Изобретая традицию: Современная русско-еврейская литература - стр. 11
Практики сакрализации пространства и рождение топографических мифов в Советском Союзе в конце 1920‐х и особенно в 1930‐е годы, сопровождавшиеся ростом архаических паттернов мышления и напрямую связанные, как считает Катерина Кларк, с идеей формирования советской нации [Clark 2003: 2], включали в себя еще одну важную составляющую коллективной сигнификации. Лишь на ее фоне можно понять альтернативные модели пространства в позднесоветской контркультуре. Биполярность центра и периферии, а также ее производные – пространственно-временные оппозиции «низкое/высокое, прошлое/будущее, профанное/сакральное» [ср. Clark 2003]30 – отражаются в культуре еврейских диссидентов в присвоении специфической, укорененной в еврейской традиции структуры пространства. Огромное значение приобретает контраст между Израилем как центром утопии будущего, сакрализованным местом воссоединения, и Советским Союзом, особенно Москвой (метрополией власти) – как преодоленным пространством коллективной амнезии и угнетения. Причем не только вертикальная, но и горизонтальная ось русско-советских пространственных проекций накладывается на культуру еврейского андеграунда. В активно продвигаемых диссидентами российских дебатах о культурно-историческом противостоянии между Западом (окцидентом, которому приписывались идеалы свободы, просвещения и цивилизации) и Востоком (ориентом с противоположными свойствами: рабством, изоляцией, варварством)31 дискурс алии занимает характерную позицию: Израиль становится не третьим пространством, или «третьим путем» («additum») [Kissel/Uffelmann 1999: 24] между двумя ценностными полюсами, а структурным пространством Запада, матрицей лучшего другого. Эта проекция опровергается в свою очередь в текстах антисионистских, скептических нарративов, в которых уже ставший действительностью Израиль, напротив, часто олицетворяет ориент в его стереотипно-негативном понимании (см. «Конец дихотомии: разрушенная утопия алии», с. 241).
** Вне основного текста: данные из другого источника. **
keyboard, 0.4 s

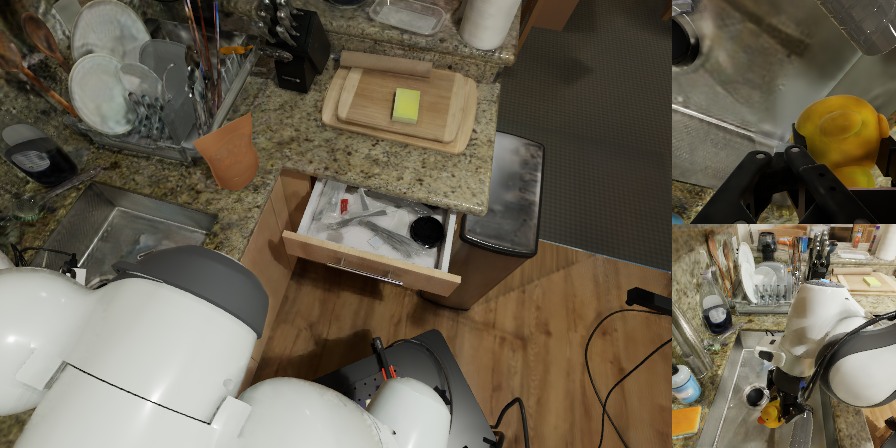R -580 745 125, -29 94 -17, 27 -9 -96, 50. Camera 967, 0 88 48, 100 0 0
В обоих случаях сохраняется дуальность топографических культурных моделей, что можно объяснить «гибридным характером советской модерности» [Липовецкий 2008: xvii], который делает возможным как радикальный прогресс, так и движение назад, в архаику.
Эффекты «впитывания» политически канонизированных культурных форм эмансипаторными движениями – культурами сопротивления и меньшинств – изучались до сих пор лишь спорадически. Олег Хархордин касается феномена такой мутации властных матриц в своем обширном исследовании коллективного российского менталитета (прежде всего в политически-административном ракурсе): «…в диссидентской среде, очевидно, был заложен тот же механизм, что и в широком советском обществе. Взаимное неприятие порождало идеи, противостоящие официальным, но не менее догматичные; диссиденты словно бы играли в ту же игру, руководствуясь, однако, диаметрально противоположными идеалами» [Kharkhordin 1999: 315]. Сергей Ушакин рассматривает формы протеста политических диссидентов в Советском Союзе в рамках символического поля, сформированного и разграниченного властью. Ушакин использует тезис Фуко о дискурсивном сплетении власти и сопротивления: «В дискурс можно быть вовлеченным, только вступив на уже существующее дискурсивное поле, то есть только приняв действующие правила дискурса». Здесь раскрывается «доминирующий и доминируемый эффект одного и того же собрания символических значений и риторических приемов» [Oushakine 2001: 206–207]. Нечто подобное отмечает и Мальте Рольф: «…фиксация на антиканоне не преодолевает канонического мышления. Ориентация на нечто единственно верное отражает биполярное мышление официальной культуры, но с противоположным знаком. […] Советский символический макрокосм устанавливал границы, в которых культурные практики осваивались, переосмыслялись и в конечном итоге узурпировались» [Rolf 2010: 184–185].